Table 9-1 Sample Environmental Data for User Tokens

Environmental Detail Description
GROUPNAME

Extract or Replicat group name.

HOSTNAME

Host name running the Extract or Replicat.

OSUSERNAME

The user name that started Extract or Replicat.


Table 9-2 Sample Header Details and Their Description

Header Detail Description
BEFOREAFTERINDICATOR

Before/after indicator

COMMITTIMESTAMP

Commit timestamp

LOGPOSITION

Log position

LOGRBA

Log RBA

TABLENAME

Table name

OPTYPE

Operation type

RECORDLENGTH

Record length

TRANSACTIONINDICATOR

Transaction indicator


9.2.1.3 Populating User Tokens in the Trail Header

To populate user tokens in the trail header, you must include a TOKEN clause on the FILE or TABLE parameter in the Extract parameter file. To do so, complete the following procedure:

  1. Edit the Extract parameter file.

    GGSCI> TEDIT PARAMS EXTDEMO
    
  2. Specify a table name

    TABLE $DATA.MASTER.PRODUCT,
    
  3. Enter the desired tokens. The @GETENV function, quotation marks and comma delimiter are required.

    TOKENS
      (
       TKN-GROUP-NAME   =@GETENV ("GGENVIRONMENT", "GROUPNAME"),
       TKN-HOST-NAME    =@GETENV ("GGENVIRONMENT", "HOSTNAME"),
       TKN-OS-USER      =@GETENV ("GGENVIRONMENT", "OSUSERNAME"),
       TKN-BA           =@GETENV ("GGHEADER", "BEFOREAFTERINDICATOR"),
       TKN-COMMIT-TS    =@GETENV ("GGHEADER", "COMMITTIMESTAMP"),
       TKN-LOG-POSITION =@GETENV ("GGHEADER", "LOGPOSITION"),
       TKN-LOG-RBA      =@GETENV ("GGHEADER", "LOGRBA"),
       TKN-TABLE        =@GETENV ("GGHEADER", "TABLENAME"),
       TKN-OP-TYPE      =@GETENV ("GGHEADER", "OPTYPE"),
       TKN-REC-LEN      =@GETENV ("GGHEADER", "RECORDLENGTH"),
       TKN-TRNS-IND     =@GETENV ("GGHEADER", "TRANSACTION INDICATOR"),
      );
    
  4. Exit the parameter file.

9.2.1.4 Retrieving Values

To retrieve values, you must include a MAP parameter and a COLMAP clause in the Replicat parameter file, then use the @TOKEN function to specify the values to retrieve.

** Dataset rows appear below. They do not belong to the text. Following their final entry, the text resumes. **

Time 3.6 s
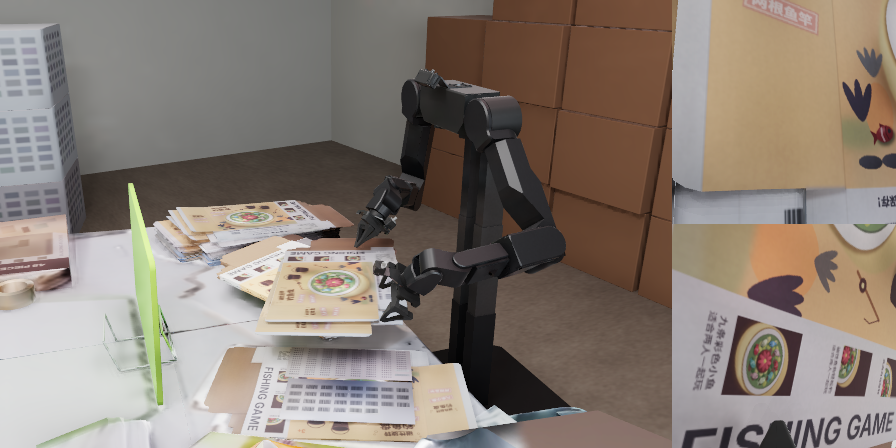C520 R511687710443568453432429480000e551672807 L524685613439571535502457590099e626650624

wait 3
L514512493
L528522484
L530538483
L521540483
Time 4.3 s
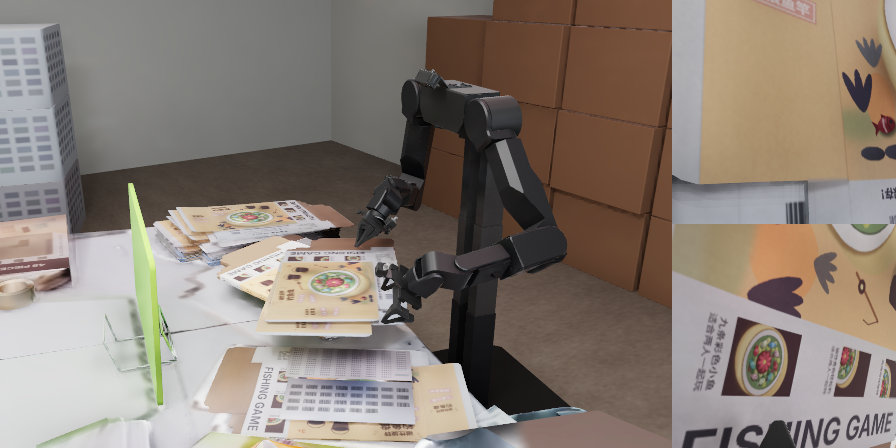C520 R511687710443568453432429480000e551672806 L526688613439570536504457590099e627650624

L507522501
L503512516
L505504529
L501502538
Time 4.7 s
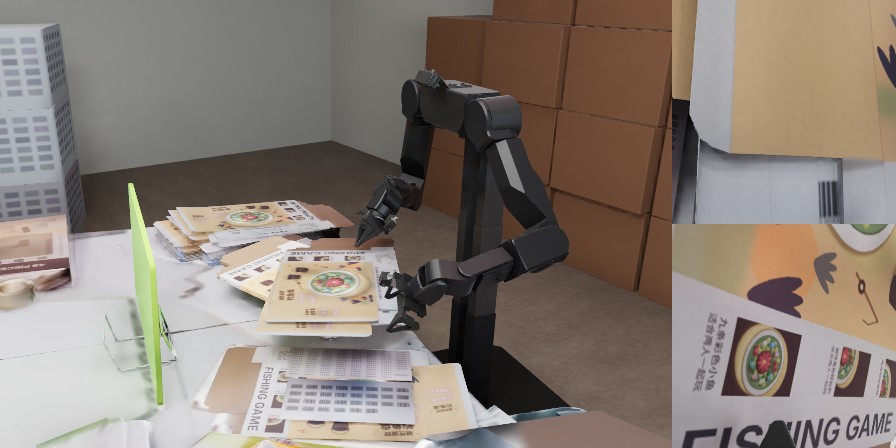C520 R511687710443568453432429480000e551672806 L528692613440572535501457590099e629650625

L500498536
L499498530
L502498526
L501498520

MAP $DATA.MASTER.PRODUCT, TARGET $DATA.MASTER.PRODUCT_CHANGES,
  COLMAP (USEDEFAULTS,
          SOURCE_GROUP      =@TOKEN ("TKN-GROUP-NAME"),
          SOURCE_HOST       =@TOKEN ("TKN-HOST-NAME"),
          SOURCE_USER       =@TOKEN ("TKN-OS-USER"),
          BEFORE_AFTER_IND  =@TOKEN ("TKN-BA"),
          TIMESTAMP         =@TOKEN ("TKN-COMMIT-TS"),
          SOURCE_TABLE      =@TOKEN ("TKN-TABLE"),
          IO_TYPE           =@TOKEN ("TKN-OP-TYPE"));

The @TOKEN function requires quotation marks.

9.2.1.5 Default Mapping

When you specify COLMAP USEDEFAULTS, Extract maps columns in the source table to columns in the target with the same name. At startup, Extract outputs column names that match and will map to each other.

The USEDEFAULTS parameter allows matching columns to be mapped, plus additional columns. This can be useful when the source and target definitions are similar but not identical.

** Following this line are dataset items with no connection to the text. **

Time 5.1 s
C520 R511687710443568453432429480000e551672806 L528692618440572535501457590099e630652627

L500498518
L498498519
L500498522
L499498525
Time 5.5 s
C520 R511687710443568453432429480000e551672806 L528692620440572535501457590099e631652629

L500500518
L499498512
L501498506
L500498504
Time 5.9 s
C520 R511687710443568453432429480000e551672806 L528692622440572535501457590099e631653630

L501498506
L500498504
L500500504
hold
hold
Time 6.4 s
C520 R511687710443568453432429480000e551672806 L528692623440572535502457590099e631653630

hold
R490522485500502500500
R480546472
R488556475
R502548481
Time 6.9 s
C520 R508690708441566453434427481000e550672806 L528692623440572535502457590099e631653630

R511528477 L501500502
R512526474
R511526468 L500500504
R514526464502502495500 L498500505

If you set up global column mapping rules with COLMATCH parameters, you can map columns with different names to each other using default mapping. See the Extract and Replicat COLMATCH parameter for more details.

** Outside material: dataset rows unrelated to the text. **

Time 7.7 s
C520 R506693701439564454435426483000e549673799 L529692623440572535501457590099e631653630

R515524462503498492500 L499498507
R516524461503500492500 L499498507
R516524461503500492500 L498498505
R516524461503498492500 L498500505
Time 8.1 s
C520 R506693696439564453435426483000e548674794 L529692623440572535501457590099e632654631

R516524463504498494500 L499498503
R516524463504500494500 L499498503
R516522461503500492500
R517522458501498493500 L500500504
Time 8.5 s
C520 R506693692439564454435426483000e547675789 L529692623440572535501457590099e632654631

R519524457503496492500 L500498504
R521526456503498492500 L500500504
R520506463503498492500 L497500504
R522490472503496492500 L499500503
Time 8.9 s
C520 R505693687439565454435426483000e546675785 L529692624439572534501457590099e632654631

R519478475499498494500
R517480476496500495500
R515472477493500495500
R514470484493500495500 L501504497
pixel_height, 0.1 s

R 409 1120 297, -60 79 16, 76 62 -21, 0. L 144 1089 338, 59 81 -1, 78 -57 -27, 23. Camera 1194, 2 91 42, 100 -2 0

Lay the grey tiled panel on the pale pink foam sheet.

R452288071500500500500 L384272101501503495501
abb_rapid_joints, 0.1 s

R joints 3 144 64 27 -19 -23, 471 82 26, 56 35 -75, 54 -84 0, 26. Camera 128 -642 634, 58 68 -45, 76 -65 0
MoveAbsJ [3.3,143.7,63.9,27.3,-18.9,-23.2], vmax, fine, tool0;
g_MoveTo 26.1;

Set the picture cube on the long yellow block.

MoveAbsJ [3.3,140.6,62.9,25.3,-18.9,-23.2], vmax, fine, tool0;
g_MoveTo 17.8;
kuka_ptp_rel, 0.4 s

When unspecified or no match is found in a default map, a target field defaults to one of the following:

Column Value

Numeric

Zero

Character or varchar

Spaces

Datetime

Current date and time

Columns that can take a NULL value

NULL


If the target table contains names corresponding to the transactional columns described above, the special column values are mapped to the target record format.

9.2.1.6 Mapping Examples

The following is the source Enscribe DDL for the examples in this section.

RECORD PRODUCT-REC.
FILE IS PRODDAT KEY-SEQUENCED AUDIT.
05 PROD-KEY.
   10 CODE1 PIC X(2).
   10 CODE2 PIC 9(2).
05 PROD-INDEX1.
   10 PRICE PIC 9(7)V9(2) COMP.
   10 CODE1 PIC X(2).
   10 CODE2 PIC 9(2).
05 PROD-INDEX2.
   10 INVENTORY PIC 9(5).
   10 CODE1 PIC X(2).
   10 CODE2 PIC 9(2).
05 DESC     PIC X(40).
KEY IS PROD-KEY.
END.

The following is the target SQL DDL for the examples in this section.

Target SQL DDL
CREATE TABLE PRODTAB
(
CODE CHAR(4) NOT NULL
, PRICE NUMERIC (8,2) NOT NULL
, INVENTORY DECIMAL (6)
, MANAGER CHAR (20) NOT NULL
, DESC VARCHAR (30)
, UPDATE_TIME DATETIME YEAR TO SECOND NOT NULL
, PRIMARY KEY (CODE)
);

9.2.1.7 Legal Column Mapping

Note that one can move a group level (PROD-KEY) to a character field. This is feasible since CODE2 is a DISPLAY field, not a COMP. Also, the user does not have to qualify PRICE, INVENTORY or DESC since they are all unique in the source definition. UPDATE_TIME will default to the time at which EXTRACT processes the record. PRICE may be truncated since it has one more significant digit in the source field than in the target.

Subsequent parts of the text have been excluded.